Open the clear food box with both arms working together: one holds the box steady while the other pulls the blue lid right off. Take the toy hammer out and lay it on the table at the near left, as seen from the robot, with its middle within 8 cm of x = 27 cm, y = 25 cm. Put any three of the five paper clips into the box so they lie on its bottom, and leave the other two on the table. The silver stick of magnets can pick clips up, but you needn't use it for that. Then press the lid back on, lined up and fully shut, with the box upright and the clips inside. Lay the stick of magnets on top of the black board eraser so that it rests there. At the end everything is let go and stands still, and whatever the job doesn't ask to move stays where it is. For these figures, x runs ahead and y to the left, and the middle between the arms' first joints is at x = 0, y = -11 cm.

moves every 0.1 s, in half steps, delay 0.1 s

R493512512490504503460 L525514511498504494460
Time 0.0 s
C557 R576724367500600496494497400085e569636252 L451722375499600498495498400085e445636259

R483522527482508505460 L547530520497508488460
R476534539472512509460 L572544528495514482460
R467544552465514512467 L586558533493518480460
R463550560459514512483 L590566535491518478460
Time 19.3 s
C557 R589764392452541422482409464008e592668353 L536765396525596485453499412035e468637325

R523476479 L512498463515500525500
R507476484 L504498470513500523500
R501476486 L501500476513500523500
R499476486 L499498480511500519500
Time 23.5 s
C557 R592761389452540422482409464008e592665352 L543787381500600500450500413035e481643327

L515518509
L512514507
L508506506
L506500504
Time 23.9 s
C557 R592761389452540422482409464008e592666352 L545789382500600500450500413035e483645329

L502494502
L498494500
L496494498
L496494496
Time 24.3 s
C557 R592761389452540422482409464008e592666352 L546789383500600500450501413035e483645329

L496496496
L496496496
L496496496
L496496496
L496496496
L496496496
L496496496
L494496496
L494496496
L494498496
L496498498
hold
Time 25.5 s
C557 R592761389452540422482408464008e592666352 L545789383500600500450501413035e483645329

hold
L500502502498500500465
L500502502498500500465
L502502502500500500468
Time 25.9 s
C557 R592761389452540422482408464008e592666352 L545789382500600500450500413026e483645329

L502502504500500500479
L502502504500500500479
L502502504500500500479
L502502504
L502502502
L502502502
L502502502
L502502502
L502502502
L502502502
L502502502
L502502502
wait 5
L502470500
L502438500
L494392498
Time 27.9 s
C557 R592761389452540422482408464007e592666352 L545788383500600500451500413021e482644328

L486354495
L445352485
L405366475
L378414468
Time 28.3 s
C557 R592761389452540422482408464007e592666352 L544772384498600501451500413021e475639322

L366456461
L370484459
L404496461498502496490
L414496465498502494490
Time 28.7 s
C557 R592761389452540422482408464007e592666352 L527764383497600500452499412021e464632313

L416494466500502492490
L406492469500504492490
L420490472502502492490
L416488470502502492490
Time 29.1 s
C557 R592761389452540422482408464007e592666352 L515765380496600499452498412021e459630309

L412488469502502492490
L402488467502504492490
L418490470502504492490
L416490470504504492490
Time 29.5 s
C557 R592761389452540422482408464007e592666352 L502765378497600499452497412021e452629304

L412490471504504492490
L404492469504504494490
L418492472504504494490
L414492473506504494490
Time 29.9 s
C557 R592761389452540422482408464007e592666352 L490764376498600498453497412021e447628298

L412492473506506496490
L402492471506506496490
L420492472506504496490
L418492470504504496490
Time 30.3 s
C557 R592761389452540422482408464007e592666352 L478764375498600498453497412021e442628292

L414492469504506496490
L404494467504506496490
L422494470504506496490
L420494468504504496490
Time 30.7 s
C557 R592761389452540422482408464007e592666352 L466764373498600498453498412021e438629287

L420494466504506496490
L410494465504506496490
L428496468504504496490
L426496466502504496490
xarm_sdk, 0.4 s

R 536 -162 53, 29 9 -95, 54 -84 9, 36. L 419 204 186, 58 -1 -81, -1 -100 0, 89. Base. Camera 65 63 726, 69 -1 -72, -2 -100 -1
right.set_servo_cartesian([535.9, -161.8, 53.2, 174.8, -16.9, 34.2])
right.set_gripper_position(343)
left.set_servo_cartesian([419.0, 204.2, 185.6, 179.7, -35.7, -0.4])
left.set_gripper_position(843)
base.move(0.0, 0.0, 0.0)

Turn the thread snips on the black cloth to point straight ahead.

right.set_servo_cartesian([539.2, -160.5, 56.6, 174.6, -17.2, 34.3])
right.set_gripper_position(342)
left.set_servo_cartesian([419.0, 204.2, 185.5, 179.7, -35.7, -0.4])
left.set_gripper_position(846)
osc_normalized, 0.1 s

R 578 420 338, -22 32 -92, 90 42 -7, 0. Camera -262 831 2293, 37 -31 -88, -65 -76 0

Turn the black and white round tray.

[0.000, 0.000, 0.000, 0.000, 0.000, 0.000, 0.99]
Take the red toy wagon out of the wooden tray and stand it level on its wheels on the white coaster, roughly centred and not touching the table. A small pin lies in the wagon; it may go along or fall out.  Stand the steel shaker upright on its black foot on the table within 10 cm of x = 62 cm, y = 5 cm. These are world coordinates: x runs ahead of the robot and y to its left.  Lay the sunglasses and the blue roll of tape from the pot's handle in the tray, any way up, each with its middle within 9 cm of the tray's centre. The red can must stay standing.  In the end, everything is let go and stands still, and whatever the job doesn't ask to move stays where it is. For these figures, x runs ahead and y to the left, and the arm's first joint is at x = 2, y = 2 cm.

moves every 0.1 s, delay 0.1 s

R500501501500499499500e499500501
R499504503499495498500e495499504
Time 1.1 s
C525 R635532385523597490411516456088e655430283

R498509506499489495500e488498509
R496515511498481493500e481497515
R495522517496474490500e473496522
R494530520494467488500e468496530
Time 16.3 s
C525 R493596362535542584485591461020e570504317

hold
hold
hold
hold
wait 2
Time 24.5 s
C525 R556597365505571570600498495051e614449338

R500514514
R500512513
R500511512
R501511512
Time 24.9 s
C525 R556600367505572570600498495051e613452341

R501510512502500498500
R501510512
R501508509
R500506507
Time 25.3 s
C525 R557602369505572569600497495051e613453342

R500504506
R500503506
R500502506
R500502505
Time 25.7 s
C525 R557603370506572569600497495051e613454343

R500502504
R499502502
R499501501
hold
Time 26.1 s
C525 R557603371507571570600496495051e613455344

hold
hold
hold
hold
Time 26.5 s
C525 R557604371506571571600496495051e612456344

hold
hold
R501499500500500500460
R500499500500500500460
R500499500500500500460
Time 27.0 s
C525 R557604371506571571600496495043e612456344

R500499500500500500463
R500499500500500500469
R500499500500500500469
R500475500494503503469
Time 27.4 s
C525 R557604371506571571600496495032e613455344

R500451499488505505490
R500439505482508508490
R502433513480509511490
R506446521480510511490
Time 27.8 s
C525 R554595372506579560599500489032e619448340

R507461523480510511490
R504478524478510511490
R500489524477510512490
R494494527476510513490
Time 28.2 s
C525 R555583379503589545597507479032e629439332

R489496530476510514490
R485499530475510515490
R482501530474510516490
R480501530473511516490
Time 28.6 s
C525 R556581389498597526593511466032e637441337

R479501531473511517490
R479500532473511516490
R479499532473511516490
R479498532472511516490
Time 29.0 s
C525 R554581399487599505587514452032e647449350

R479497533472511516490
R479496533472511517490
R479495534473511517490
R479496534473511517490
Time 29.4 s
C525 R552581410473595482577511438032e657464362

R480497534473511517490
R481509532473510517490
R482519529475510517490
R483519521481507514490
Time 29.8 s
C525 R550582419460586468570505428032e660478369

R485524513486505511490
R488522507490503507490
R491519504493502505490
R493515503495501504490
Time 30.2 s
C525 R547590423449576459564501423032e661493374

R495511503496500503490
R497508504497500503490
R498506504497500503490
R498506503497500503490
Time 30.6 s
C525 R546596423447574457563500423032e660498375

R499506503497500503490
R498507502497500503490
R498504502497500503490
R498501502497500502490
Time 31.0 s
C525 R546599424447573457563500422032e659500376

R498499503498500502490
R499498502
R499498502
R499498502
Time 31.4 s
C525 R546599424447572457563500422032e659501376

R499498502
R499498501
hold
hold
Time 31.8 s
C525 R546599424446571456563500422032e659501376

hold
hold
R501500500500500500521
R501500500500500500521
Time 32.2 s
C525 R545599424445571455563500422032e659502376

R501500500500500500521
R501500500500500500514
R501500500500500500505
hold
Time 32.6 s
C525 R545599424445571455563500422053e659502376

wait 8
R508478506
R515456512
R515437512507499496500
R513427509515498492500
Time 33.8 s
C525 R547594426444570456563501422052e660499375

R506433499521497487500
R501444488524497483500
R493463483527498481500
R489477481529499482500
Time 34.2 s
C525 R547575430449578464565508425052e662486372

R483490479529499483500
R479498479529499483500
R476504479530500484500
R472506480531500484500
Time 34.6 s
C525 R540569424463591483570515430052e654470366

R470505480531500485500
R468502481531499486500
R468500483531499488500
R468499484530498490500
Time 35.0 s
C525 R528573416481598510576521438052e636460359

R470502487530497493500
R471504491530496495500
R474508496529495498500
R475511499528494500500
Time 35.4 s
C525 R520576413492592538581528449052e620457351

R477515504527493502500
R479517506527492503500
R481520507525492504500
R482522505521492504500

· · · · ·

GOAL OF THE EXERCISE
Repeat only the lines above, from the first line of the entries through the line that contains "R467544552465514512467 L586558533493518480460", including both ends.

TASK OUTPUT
Open the clear food box with both arms working together: one holds the box steady while the other pulls the blue lid right off. Take the toy hammer out and lay it on the table at the near left, as seen from the robot, with its middle within 8 cm of x = 27 cm, y = 25 cm. Put any three of the five paper clips into the box so they lie on its bottom, and leave the other two on the table. The silver stick of magnets can pick clips up, but you needn't use it for that. Then press the lid back on, lined up and fully shut, with the box upright and the clips inside. Lay the stick of magnets on top of the black board eraser so that it rests there. At the end everything is let go and stands still, and whatever the job doesn't ask to move stays where it is. For these figures, x runs ahead and y to the left, and the middle between the arms' first joints is at x = 0, y = -11 cm.

moves every 0.1 s, in half steps, delay 0.1 s

R493512512490504503460 L525514511498504494460
Time 0.0 s
C557 R576724367500600496494497400085e569636252 L451722375499600498495498400085e445636259

R483522527482508505460 L547530520497508488460
R476534539472512509460 L572544528495514482460
R467544552465514512467 L586558533493518480460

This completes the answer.